Windows 11 accessibility features you need to know about

Windows 11 brings some big updates to Microsoft’s storied operating system visually, but it’s also made big strides in accessibility. Live Captions, updates to Narrator, and even full voice access could make Windows 11 the most accessible OS Microsoft has ever released.

Whether you need accessibility features to navigate Windows 11 or just want to get around a little easier, we’ve tried a bunch of features to give you our pick. If you want to browse the whole list, you can find it just the Arrangements app in Windows 11 and select the Accessibility tab.

Live titles

Live caption enabled on Windows 11.

Similar to what you might have on recent Android and iOS phones, Windows 11 brings the highly sought-after Live Captions feature. The OS Project Live Captions not only for audio and video played on your computer, but even your own speech when you speak directly through a microphone. Live Subtitles also works without an internet connection, so you can use the feature anytime you want.

Screenshot of Live Captions on Windows 11.

You can change the position of the subtitle to the top or bottom of the screen, or make it a floating window. We found a delay of a quarter of a second between real time and the projected text. Accuracy is solid for the most part, barring any hum or quality issues from the audio source. Also, we’re not 100% sure if this is a feature or a bug, but during fullscreen videos, the subtitles automatically jump to a floating window instead of your default location.

There is even an option to filter out profanity. Due to the resource-intensive nature of live, on-the-fly subtitling, Microsoft recommends freeing up some RAM by closing unused applications, but we didn’t notice any subtitling performance hiccups with 30 Chrome tabs and Adobe Photoshop running on a midrange laptop.


Man eye control windows 11.

While Narrator itself is nothing new, the Windows 11 iteration brings quality-of-life improvements such as more natural-looking narrator voice packs. Like Edge’s Read aloud function, the Narrator tool in the OS now produces realistic speech with support for USB-connected Braille displays.

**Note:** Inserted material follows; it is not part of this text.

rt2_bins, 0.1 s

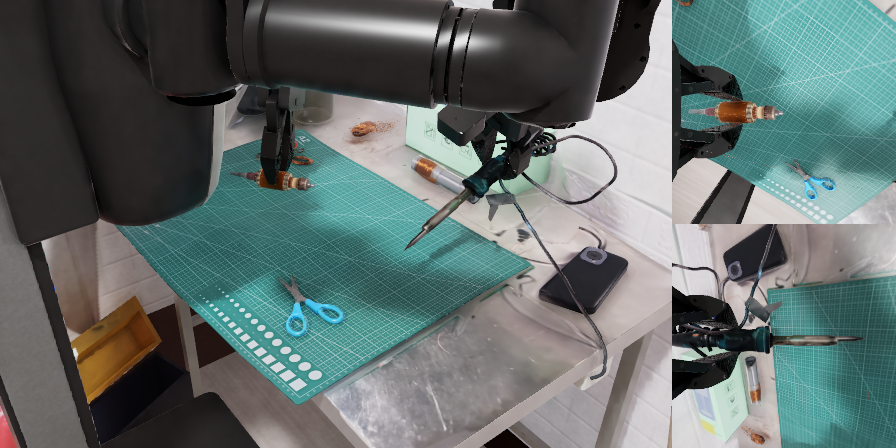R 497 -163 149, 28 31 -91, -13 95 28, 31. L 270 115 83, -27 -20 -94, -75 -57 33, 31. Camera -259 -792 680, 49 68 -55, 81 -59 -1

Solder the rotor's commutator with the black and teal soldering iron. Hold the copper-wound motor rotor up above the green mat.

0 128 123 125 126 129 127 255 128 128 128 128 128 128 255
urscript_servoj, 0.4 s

Launching Narrator at any time will automatically activate a screen reader, which you can use to explore and navigate almost every aspect of the Windows UI and menus. To gain more control over how you want Narrator to work, you can dig deeper into its settings (Windows key + Ctrl + N) to install different human voices, define how much Narrator speaks as you type, and so on.

If the default language on your computer is set to US English, there will be three installable voices to choose from (Aria, Jenny, and Guy). Once you have installed voice, you can use it free of the internet. The voices certainly sound more natural than before, but they still lack the realism and fluidity of, say, Cortana, let alone Google’s efforts.

Voice access

Touch Keyboard Windows 11 voice access feature.

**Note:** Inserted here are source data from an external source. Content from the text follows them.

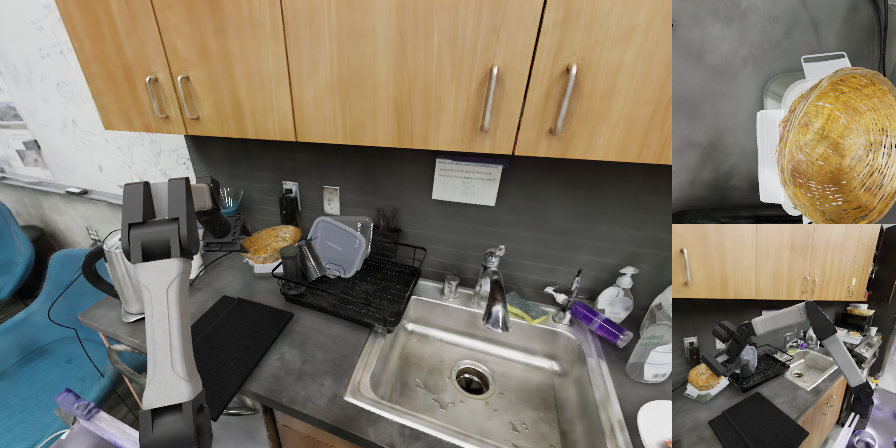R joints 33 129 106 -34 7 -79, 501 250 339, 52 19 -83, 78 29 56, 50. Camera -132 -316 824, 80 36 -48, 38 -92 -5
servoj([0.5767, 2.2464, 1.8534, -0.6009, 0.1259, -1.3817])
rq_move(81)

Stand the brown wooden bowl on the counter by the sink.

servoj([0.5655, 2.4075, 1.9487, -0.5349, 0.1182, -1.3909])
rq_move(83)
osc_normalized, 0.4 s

Voice access (and by extension, voice typing) may still be in preview status, but it’s nonetheless stable and feature-rich in Windows 11. It represents the idea that with AI and speech algorithms, making email a controlling, navigating or dictating directly through voice can be a very effective way to interact with your computer. You can launch and close applications, select and click items, navigate text, and activate keyboard keys—all hands-free.

One caveat to using Voice access is the abundant commands used to control the computer. Windows 11 has a training tool to get you up and running with the basics, but if your situation requires full voice control of your PC, you’ll need to invest some time in learning the commands. It’s great that Windows can assign numbers to all interactive elements for elements on the screen, like color palettes or radio buttons, so you can “click” on the one you want.

Another thing to note is that while third-party apps are supported with voice access, it’s not as well-baked as when using Microsoft products. Using and navigating Edge seems more integrated than with other browsers, for example. We hope that future updates will provide more robust application support.

As a concurrent function of voice access, voice typing works well, although it occasionally lags for a split second before catching up. Punctuation can also be captured automatically, although we found that it was only accurate about 80% of the time.

Focus/Do not interfere

Screenshot of Focus Sessions in Windows 11.

Focus has finally transitioned from being just part of the Clock app to being its own feature in Windows 11 now called Focus Sessions. During a Focus Session, Windows 11 mutes system-wide notifications or minimizes UI complexity and clutter. Microsoft says that Focus Sessions are ideal for those with neurological disorders, but also work great for clearing some clutter from your desktop.

Automatically starting a Focus Session enables Do Not Disturb mode. By default, Windows blocks all incoming notifications and prevents any app that opens or is pinned to the taskbar from flashing, but you can toggle these. We wish customization of the app notifications allowed was available directly on the Focus screen; now, you have to go to System > Notifications > Set priority notifications.